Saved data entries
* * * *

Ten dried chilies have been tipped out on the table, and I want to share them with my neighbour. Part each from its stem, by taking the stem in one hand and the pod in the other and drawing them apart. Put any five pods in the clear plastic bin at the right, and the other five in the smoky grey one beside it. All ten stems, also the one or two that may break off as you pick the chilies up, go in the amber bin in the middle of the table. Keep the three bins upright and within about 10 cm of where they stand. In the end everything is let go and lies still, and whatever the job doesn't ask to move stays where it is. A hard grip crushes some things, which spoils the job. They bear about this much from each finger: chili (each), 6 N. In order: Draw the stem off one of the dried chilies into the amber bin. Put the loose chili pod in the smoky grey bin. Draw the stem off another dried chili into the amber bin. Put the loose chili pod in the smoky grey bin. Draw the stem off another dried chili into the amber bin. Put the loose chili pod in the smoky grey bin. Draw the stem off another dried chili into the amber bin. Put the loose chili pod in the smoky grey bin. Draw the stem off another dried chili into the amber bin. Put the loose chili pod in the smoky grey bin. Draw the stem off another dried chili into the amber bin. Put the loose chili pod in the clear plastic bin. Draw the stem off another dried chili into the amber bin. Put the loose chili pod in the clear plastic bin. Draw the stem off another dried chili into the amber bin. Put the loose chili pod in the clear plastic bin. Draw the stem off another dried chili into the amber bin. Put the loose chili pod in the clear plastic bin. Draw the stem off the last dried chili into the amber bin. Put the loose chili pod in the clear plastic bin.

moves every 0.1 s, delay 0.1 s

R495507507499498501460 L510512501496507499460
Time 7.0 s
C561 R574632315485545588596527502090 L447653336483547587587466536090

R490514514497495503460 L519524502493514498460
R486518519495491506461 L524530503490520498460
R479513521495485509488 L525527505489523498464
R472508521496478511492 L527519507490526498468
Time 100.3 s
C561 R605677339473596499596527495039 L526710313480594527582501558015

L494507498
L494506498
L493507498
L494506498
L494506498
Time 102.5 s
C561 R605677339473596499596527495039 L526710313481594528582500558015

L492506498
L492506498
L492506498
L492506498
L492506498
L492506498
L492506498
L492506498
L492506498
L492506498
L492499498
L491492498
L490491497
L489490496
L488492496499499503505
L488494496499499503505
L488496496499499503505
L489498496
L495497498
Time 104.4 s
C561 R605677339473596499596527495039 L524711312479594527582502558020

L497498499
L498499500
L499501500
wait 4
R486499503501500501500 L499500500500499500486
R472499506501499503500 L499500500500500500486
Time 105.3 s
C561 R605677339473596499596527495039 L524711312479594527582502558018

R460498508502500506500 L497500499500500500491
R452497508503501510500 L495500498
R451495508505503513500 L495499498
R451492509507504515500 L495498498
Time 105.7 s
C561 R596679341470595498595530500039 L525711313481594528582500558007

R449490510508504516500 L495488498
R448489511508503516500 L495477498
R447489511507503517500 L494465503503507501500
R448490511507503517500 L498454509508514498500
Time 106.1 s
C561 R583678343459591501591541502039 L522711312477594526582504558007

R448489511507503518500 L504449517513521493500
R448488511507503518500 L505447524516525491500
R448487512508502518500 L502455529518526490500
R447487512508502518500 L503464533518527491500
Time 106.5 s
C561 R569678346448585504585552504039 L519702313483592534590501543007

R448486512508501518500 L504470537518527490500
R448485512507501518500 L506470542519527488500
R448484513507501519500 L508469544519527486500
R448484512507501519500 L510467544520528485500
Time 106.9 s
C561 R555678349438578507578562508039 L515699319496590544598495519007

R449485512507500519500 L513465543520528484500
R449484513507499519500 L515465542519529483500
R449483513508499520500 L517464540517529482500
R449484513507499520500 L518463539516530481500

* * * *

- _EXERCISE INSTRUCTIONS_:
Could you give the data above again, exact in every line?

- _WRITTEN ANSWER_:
Ten dried chilies have been tipped out on the table, and I want to share them with my neighbour. Part each from its stem, by taking the stem in one hand and the pod in the other and drawing them apart. Put any five pods in the clear plastic bin at the right, and the other five in the smoky grey one beside it. All ten stems, also the one or two that may break off as you pick the chilies up, go in the amber bin in the middle of the table. Keep the three bins upright and within about 10 cm of where they stand. In the end everything is let go and lies still, and whatever the job doesn't ask to move stays where it is. A hard grip crushes some things, which spoils the job. They bear about this much from each finger: chili (each), 6 N. In order: Draw the stem off one of the dried chilies into the amber bin. Put the loose chili pod in the smoky grey bin. Draw the stem off another dried chili into the amber bin. Put the loose chili pod in the smoky grey bin. Draw the stem off another dried chili into the amber bin. Put the loose chili pod in the smoky grey bin. Draw the stem off another dried chili into the amber bin. Put the loose chili pod in the smoky grey bin. Draw the stem off another dried chili into the amber bin. Put the loose chili pod in the smoky grey bin. Draw the stem off another dried chili into the amber bin. Put the loose chili pod in the clear plastic bin. Draw the stem off another dried chili into the amber bin. Put the loose chili pod in the clear plastic bin. Draw the stem off another dried chili into the amber bin. Put the loose chili pod in the clear plastic bin. Draw the stem off another dried chili into the amber bin. Put the loose chili pod in the clear plastic bin. Draw the stem off the last dried chili into the amber bin. Put the loose chili pod in the clear plastic bin.

moves every 0.1 s, delay 0.1 s

R495507507499498501460 L510512501496507499460
Time 7.0 s
C561 R574632315485545588596527502090 L447653336483547587587466536090

R490514514497495503460 L519524502493514498460
R486518519495491506461 L524530503490520498460
R479513521495485509488 L525527505489523498464
R472508521496478511492 L527519507490526498468
Time 100.3 s
C561 R605677339473596499596527495039 L526710313480594527582501558015

L494507498
L494506498
L493507498
L494506498
L494506498
Time 102.5 s
C561 R605677339473596499596527495039 L526710313481594528582500558015

L492506498
L492506498
L492506498
L492506498
L492506498
L492506498
L492506498
L492506498
L492506498
L492506498
L492499498
L491492498
L490491497
L489490496
L488492496499499503505
L488494496499499503505
L488496496499499503505
L489498496
L495497498
Time 104.4 s
C561 R605677339473596499596527495039 L524711312479594527582502558020

L497498499
L498499500
L499501500
wait 4
R486499503501500501500 L499500500500499500486
R472499506501499503500 L499500500500500500486
Time 105.3 s
C561 R605677339473596499596527495039 L524711312479594527582502558018

R460498508502500506500 L497500499500500500491
R452497508503501510500 L495500498
R451495508505503513500 L495499498
R451492509507504515500 L495498498
Time 105.7 s
C561 R596679341470595498595530500039 L525711313481594528582500558007

R449490510508504516500 L495488498
R448489511508503516500 L495477498
R447489511507503517500 L494465503503507501500
R448490511507503517500 L498454509508514498500
Time 106.1 s
C561 R583678343459591501591541502039 L522711312477594526582504558007

R448489511507503518500 L504449517513521493500
R448488511507503518500 L505447524516525491500
R448487512508502518500 L502455529518526490500
R447487512508502518500 L503464533518527491500
Time 106.5 s
C561 R569678346448585504585552504039 L519702313483592534590501543007

R448486512508501518500 L504470537518527490500
R448485512507501518500 L506470542519527488500
R448484513507501519500 L508469544519527486500
R448484512507501519500 L510467544520528485500
Time 106.9 s
C561 R555678349438578507578562508039 L515699319496590544598495519007

R449485512507500519500 L513465543520528484500
R449484513507499519500 L515465542519529483500
R449483513508499520500 L517464540517529482500
R449484513507499520500 L518463539516530481500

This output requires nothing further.